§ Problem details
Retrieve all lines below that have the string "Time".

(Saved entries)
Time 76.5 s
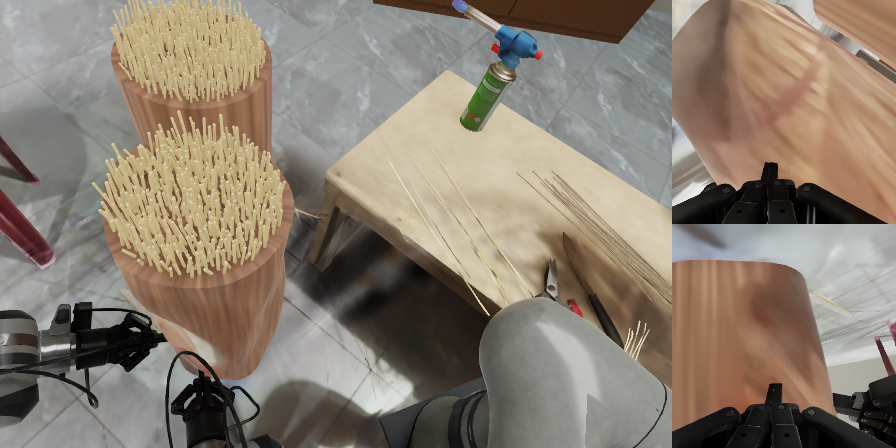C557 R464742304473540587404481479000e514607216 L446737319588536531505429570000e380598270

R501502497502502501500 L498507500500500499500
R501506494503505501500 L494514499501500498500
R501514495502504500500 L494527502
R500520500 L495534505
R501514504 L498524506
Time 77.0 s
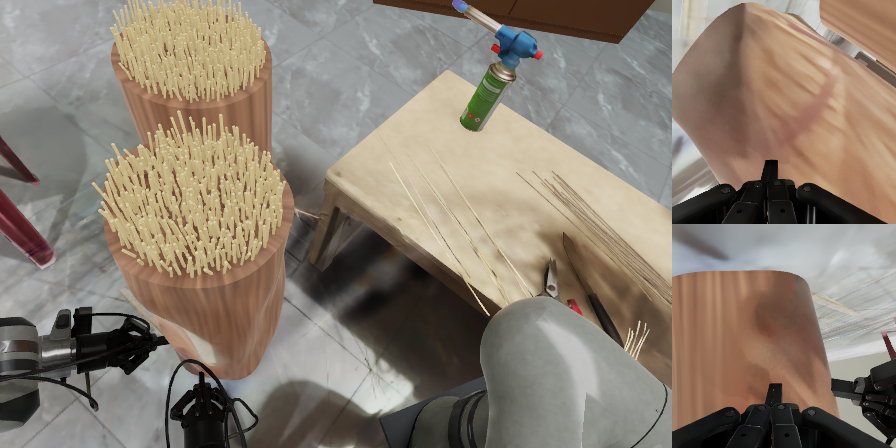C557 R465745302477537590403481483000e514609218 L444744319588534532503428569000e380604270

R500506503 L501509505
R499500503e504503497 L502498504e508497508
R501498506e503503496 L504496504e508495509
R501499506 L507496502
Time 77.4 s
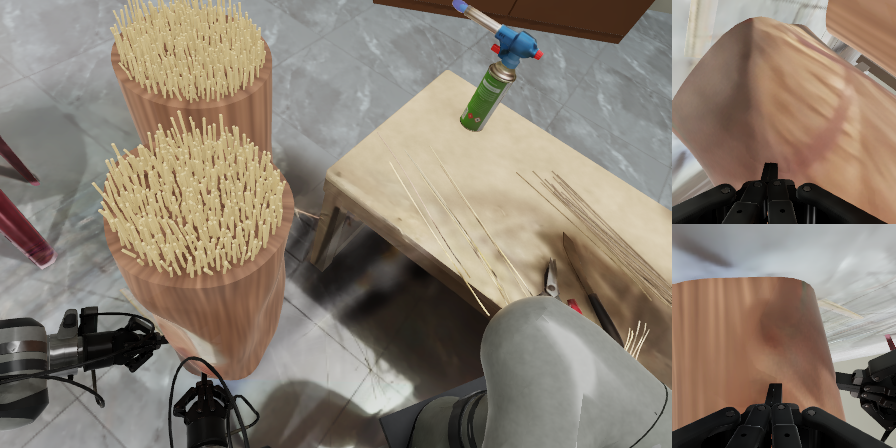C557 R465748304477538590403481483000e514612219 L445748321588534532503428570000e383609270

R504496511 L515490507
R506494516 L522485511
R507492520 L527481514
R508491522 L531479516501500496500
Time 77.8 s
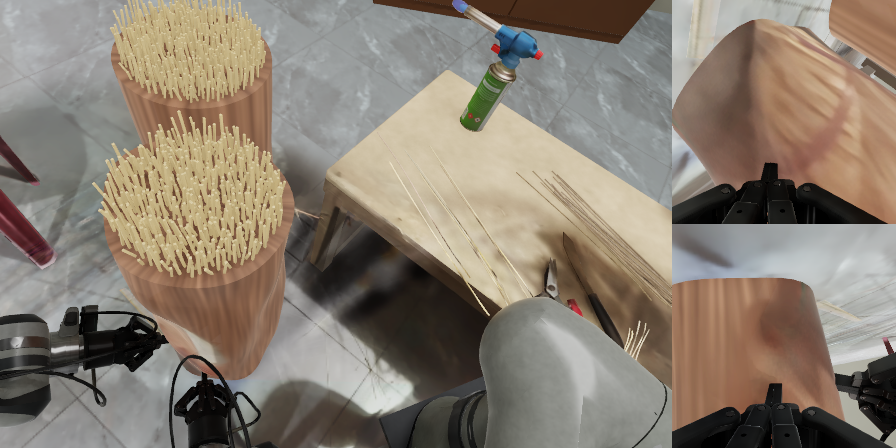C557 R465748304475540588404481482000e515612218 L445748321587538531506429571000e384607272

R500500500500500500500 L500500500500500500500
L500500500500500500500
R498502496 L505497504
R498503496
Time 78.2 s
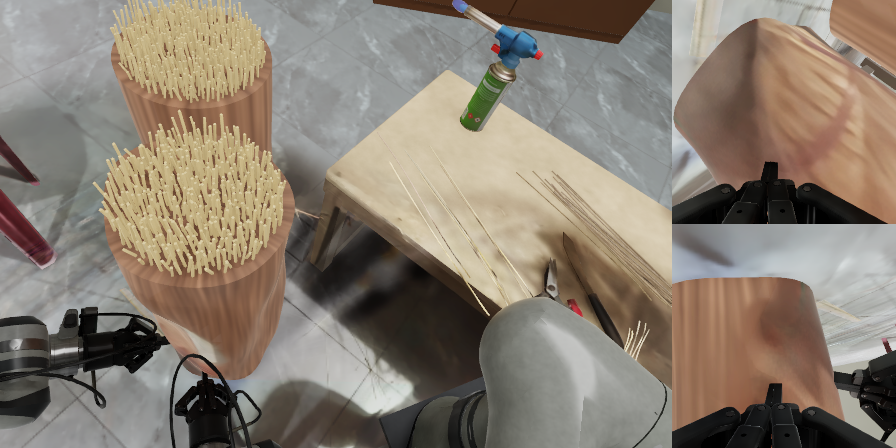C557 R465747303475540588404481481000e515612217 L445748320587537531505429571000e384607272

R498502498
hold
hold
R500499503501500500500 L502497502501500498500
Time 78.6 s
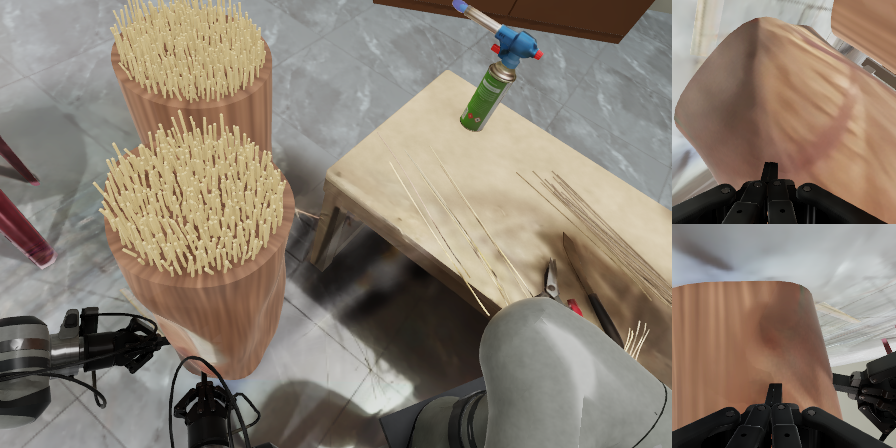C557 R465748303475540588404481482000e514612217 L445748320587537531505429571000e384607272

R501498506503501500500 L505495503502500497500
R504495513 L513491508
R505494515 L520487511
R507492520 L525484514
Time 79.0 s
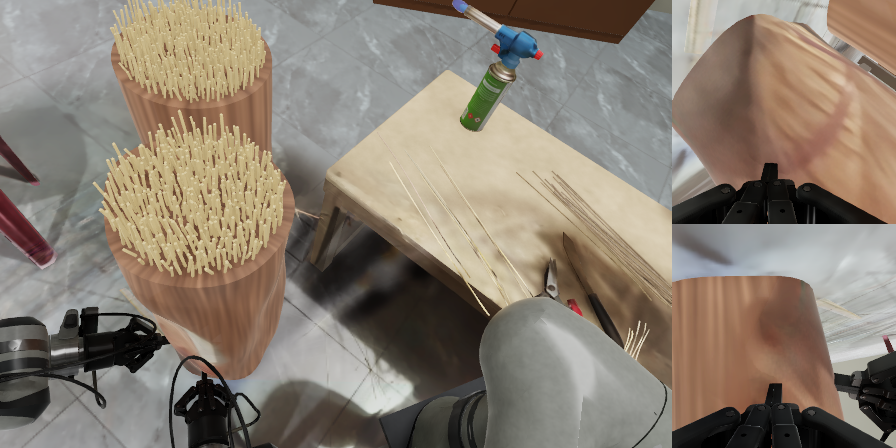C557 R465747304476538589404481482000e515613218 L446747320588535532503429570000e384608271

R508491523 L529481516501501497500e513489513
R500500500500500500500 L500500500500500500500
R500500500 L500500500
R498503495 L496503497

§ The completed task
Time 76.5 s
Time 77.0 s
Time 77.4 s
Time 77.8 s
Time 78.2 s
Time 78.6 s
Time 79.0 s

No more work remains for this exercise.